Below is an example of how Robbins feels about life, with and without religion.  It is in the form of a dream that Marx Marvelous has while spending a night in close proximity to the corpse of Christ.  In the dream Jesus is sitting on a rock (and fasting) out in the desert when Tarzan rides up to him on a nanny goat.  Tarzan quickly engages Jesus on how religion has impacted life on earth.    His words are, in essence, Tom Robbins' genesis of formalized religion.

"In the old days," Tarzan began, "folks were more concrete.  I mean they didn't have much truck with abstractions and spiritualism.  They knew that when a body decomposed, it made the crops grow.  They could see with their own eyes that manure helped the plants along, too.  And they didn't need Adelle Davis to figure out that eating plants helped them grow and sustained their own lives.  So they picked up that there were connective links between blood and shit and vegetation.  Between animal and vegetable and man.  When they sacrificed an animal to the corn crop, it was a concession to the obvious relation between death and fertility.  What could be less mystical?  Sure, it was hoked up with ceremony, but a little show biz is good for anyone's morale.  We were linked to vegetation.  Nothing in the vegetable world succumbs.  It simply drops away and then returns.  Energy is never destroyed.  We planted our dead the way we planted our seeds.  After a period of rest, the energy of corpse or seed returned in one form or another.  From death came more life.  We loved the earth because of the joy and good times and peace of mind to be had in loving it.  We didn't have to be 'saved' from it.  We never plotted escapes to Heaven.  We weren't afraid of death because we adhered to nature - and its cycles.  In nature we observed that death is an inseparable part of life.  It was only when some men - the original tribes of Judah  - quit tilling the soil and became alienated from vegetation cycles that they lost faith in the material resurrection of the body.  They planted their dead bull or their dead ewe and they didn't notice anything sprout from the grave:  no new bull, no new sheep.   So they became alarmed, forgot the lesson of vegetation, and in desperation developed the concept of spiritual rebirth."
And so was bent the cycle of life.

Another Roadside Attraction is light, funny, deep, and foreboding.   The book is a trip - a trip nearly as epic as the one that Christ took from Rome to Seattle!

I recommend it highly. 

1 comment:

Xobekim said...

Sounds like a great read and it struck on an often misunderstood word, saved.

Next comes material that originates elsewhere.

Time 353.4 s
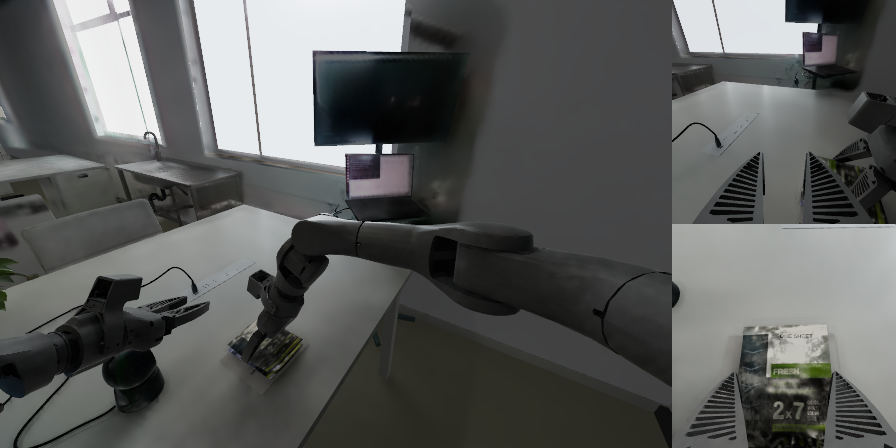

Salvation, or being "saved", refers to being made whole rather than being saved from sin. Atonement was the price and process by which Christ took the sin of the world. Of course there is nothing magical about this stuff, change is mystical and if a person wants to be whole today they may want to feed on that daily bread mentioned in the Lord's Prayer.

Of course at the end of the road when the lights go out, if there is no there there, I'm comfortable knowing I took this path.